Inorganic Chemistry: Chemists pin down conditions for how coffinite (USiO4) is made and trap elusive SiS2 for the first time

by Stephen K. Ritter
July 20, 2015 | A version of this story appeared in Volume 93, Issue 29

Silicon chemistry is always full of surprises, and two research papers provide some new examples. Coffinite, USiO4, is an abundant uranium mineral, but chemists have had a hard time reproducing it in the lab. A team led by Adel Mesbah of the Marcoule Institute for Separative Chemistry, in France, thinks it has figured out why. The researchers systematically studied the role of pH, temperature, heating time, and U:Si mole ratio in coffinite synthesis and found that pH is critical—a pH of 10 to 12 is necessary to form uranium silicate colloids that lead to coffinite (Inorg. Chem. 2015, DOI: 10.1021/ic502808n). The finding may prove useful in understanding the behavior of spent nuclear fuel placed in geological repositories.
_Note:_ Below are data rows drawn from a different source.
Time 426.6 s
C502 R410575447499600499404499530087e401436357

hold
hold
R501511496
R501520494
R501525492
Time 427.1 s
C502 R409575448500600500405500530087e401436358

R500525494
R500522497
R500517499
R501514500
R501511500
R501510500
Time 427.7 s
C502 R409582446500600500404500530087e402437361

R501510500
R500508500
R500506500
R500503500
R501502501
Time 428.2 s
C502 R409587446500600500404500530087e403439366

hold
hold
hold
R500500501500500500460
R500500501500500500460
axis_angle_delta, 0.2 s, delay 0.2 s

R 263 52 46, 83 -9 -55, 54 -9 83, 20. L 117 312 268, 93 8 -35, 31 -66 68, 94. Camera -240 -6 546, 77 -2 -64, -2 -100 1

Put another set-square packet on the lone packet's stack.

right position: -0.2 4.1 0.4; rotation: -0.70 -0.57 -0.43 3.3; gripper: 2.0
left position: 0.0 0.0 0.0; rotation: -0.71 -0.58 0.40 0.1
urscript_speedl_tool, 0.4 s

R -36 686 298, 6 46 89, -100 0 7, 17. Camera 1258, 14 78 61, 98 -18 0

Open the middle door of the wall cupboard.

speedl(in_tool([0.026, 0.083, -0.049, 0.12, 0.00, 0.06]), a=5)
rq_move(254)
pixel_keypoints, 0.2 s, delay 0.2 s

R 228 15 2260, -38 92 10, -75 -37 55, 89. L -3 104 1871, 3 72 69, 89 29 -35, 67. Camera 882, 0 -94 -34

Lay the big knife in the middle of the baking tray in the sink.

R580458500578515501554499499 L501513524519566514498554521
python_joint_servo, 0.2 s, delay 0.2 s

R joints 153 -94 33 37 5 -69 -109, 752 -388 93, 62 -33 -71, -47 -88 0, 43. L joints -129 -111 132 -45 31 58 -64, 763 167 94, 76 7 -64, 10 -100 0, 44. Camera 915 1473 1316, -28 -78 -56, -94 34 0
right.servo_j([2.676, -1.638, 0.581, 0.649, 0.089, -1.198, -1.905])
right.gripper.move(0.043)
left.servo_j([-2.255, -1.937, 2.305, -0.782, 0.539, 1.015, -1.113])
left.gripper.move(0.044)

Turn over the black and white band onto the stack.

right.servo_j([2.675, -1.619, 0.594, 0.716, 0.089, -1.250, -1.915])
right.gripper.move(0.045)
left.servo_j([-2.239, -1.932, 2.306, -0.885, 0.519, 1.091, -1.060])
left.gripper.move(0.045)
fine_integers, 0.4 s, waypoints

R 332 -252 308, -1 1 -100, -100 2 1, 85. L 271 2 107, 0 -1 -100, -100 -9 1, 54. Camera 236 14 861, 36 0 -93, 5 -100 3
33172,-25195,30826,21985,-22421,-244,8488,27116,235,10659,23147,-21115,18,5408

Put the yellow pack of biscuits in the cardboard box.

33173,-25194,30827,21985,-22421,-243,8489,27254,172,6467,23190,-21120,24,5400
Meanwhile, Matthias Driess and coworkers at the Technical University of Berlin have isolated monomeric silicon disulfide, SiS2, for the first time. The compound is an analog of CS2, which is a common reagent and solvent. But the high polarity of the Si–S bond renders SiS2 so reactive that under normal conditions it adopts a polymeric structure. The researchers found they could form monomeric SiS2 by first trapping a naked, zero-valent silicon atom in the chelating arms of a bulky bis-N-heterocyclic carbene and then adding elemental sulfur (Angew. Chem. Int. Ed. 2015, DOI: 10.1002/anie.201504489). The work could lead to further reactions involving silicon sulfide groups.